However, the experience of the Deepwater Horizon incident, along with
the increasing tendency for exploration to be carried out in more
challenging environments, requires a reassessment of whether the
current regulatory framework and practices in Europe are
adequate.
The
communication proposes ways in which the risk of such an event
occurring in the EU can be minimised. Initially, the Commission was
minded to propose a moratorium on deep-water drilling, which we lobbied
hard against, and I am pleased that the communication leaves any
decision on the suspension of offshore drilling operations to member
states.
The
UK has a robust regulatory regime, with a clear allocation of
responsibilities for safety and environmental protection and for
responding to any incident.
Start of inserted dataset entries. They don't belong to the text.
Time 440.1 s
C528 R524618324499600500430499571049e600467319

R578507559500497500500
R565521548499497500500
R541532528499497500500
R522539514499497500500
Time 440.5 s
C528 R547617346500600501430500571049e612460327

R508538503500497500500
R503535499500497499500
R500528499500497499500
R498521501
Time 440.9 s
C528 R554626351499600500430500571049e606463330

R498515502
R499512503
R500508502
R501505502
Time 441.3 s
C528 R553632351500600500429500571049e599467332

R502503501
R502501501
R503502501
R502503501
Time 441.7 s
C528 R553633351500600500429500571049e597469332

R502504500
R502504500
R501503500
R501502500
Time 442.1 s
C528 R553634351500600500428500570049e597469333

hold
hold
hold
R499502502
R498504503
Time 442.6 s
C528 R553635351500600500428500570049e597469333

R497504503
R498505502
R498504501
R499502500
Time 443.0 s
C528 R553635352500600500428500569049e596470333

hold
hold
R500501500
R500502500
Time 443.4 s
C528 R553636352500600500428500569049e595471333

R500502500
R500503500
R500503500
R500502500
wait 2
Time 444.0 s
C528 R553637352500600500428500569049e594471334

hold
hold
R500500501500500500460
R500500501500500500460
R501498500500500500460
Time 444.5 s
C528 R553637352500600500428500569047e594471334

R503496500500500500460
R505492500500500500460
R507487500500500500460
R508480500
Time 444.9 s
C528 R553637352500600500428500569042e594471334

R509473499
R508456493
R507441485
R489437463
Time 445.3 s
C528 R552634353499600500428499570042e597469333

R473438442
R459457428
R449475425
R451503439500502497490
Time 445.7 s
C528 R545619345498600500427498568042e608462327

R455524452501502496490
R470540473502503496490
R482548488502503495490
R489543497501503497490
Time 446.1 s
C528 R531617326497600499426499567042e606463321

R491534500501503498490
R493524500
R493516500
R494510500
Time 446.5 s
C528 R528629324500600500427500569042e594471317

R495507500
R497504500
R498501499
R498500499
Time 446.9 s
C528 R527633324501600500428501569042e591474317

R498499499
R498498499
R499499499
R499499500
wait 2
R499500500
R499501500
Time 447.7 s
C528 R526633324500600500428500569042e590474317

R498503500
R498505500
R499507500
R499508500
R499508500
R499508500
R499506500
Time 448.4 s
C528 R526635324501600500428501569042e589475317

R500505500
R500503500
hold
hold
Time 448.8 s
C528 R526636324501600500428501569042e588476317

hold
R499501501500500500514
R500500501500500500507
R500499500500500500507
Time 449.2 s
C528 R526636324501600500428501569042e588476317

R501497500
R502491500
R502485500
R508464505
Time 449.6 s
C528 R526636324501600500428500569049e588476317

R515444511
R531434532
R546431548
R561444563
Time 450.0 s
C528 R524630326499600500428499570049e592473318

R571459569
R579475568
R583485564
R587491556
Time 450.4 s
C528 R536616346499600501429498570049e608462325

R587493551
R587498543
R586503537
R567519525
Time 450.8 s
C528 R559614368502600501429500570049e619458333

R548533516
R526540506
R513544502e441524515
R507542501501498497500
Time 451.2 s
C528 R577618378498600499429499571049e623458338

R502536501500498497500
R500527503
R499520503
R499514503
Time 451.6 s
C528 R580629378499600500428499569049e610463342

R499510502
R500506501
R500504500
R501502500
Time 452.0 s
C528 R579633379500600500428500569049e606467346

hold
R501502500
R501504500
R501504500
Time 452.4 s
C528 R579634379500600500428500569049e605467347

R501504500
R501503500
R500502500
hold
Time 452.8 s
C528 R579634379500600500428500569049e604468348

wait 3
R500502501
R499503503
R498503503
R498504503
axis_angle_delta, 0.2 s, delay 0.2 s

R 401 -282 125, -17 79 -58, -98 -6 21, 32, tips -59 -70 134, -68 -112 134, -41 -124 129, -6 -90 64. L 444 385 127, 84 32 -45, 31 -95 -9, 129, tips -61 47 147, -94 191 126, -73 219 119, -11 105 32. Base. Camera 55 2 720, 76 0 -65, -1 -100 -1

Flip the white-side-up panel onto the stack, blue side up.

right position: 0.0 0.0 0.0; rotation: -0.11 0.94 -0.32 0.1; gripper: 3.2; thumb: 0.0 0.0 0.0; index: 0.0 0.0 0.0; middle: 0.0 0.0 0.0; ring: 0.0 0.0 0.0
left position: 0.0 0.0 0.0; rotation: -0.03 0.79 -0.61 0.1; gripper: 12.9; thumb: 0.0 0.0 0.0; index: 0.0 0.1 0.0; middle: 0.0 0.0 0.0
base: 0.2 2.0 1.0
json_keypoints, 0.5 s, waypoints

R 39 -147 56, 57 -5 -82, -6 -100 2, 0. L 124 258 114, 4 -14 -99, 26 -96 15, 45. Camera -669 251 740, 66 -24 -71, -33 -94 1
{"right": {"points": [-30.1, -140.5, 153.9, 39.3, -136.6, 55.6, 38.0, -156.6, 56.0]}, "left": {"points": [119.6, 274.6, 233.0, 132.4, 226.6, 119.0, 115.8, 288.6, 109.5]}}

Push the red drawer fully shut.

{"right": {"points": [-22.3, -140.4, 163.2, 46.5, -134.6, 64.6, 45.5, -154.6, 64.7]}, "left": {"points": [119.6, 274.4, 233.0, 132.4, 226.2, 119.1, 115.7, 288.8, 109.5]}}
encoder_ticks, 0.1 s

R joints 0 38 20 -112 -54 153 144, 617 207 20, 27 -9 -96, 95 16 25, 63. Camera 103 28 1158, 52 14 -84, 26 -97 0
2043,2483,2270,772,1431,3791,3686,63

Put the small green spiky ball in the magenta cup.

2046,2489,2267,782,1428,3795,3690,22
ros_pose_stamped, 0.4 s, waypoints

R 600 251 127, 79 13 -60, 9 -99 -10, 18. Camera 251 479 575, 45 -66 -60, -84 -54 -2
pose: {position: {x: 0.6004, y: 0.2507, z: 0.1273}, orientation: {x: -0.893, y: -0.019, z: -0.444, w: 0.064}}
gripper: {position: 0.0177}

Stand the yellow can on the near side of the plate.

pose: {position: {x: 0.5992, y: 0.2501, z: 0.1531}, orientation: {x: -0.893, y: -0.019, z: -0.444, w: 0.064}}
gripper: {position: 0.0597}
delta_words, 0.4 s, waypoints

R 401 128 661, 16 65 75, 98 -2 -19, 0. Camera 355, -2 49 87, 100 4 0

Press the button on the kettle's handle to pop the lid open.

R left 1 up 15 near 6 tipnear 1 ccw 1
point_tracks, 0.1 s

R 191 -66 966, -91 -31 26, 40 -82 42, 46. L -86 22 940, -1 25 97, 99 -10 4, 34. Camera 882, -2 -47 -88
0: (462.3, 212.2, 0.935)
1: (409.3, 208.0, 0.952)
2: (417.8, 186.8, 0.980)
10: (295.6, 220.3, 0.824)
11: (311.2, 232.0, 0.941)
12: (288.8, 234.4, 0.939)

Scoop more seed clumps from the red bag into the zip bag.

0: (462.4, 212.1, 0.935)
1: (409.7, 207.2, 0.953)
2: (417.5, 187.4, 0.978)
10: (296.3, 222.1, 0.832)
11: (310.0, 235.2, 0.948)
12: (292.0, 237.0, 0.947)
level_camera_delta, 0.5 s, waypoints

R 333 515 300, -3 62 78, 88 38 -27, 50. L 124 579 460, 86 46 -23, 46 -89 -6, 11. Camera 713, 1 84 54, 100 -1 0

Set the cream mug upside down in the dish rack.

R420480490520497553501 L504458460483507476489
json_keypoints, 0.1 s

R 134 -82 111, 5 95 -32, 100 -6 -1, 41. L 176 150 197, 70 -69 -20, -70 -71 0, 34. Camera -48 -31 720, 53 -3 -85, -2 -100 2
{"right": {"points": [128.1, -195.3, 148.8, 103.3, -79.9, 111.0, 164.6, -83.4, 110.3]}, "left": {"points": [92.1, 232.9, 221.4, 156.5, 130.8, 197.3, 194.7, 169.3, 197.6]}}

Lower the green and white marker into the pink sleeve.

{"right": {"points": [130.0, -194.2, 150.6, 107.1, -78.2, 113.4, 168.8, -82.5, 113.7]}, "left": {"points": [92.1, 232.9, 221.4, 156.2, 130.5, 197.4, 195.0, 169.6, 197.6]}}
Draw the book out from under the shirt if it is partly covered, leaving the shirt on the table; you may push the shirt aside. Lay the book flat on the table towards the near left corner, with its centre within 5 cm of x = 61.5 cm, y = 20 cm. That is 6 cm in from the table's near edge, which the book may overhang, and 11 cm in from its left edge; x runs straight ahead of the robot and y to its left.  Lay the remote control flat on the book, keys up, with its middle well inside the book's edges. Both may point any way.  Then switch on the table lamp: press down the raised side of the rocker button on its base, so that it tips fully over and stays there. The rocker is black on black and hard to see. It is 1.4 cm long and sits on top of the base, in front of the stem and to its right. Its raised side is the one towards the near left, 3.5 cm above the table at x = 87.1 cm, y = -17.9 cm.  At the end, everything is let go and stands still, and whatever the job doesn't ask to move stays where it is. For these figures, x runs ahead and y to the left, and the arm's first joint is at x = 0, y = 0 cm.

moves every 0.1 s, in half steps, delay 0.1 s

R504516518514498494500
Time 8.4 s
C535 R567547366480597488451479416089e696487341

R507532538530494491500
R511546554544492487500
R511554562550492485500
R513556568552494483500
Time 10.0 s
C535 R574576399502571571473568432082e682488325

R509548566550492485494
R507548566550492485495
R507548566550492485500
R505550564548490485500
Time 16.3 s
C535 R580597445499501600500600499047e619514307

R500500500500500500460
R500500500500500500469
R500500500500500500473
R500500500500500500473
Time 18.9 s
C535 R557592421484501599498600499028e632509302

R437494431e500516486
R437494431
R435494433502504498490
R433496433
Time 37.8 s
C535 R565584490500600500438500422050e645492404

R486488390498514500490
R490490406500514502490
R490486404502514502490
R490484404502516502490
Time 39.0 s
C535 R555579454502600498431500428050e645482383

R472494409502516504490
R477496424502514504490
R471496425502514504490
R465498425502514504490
The UK is one of the first areas worldwide
in which offshore exploration and production took off, and we now have
over four decades of experience. More than 10,000 wells have been
drilled in UK waters, including more than 300 in water depths of over
300 metres. Our regulatory system has been developed to meet the
evolving challenges. In particular, following the Piper Alpha disaster,
safety regulation was brought under the Health and Safety Executive
umbrella, to get the benefit of its expertise in regulating major
hazards.
The
UK’s high standards have been acknowledged by both the Select
Committee on Energy and Climate Change in its report on the
implications of the gulf of Mexico oil spill and in the report of the
US national commission on the BP Deepwater Horizon oil spill and
offshore drilling, where it is recommended that the US safety
regulations be expanded to be at least as stringent as those in the UK.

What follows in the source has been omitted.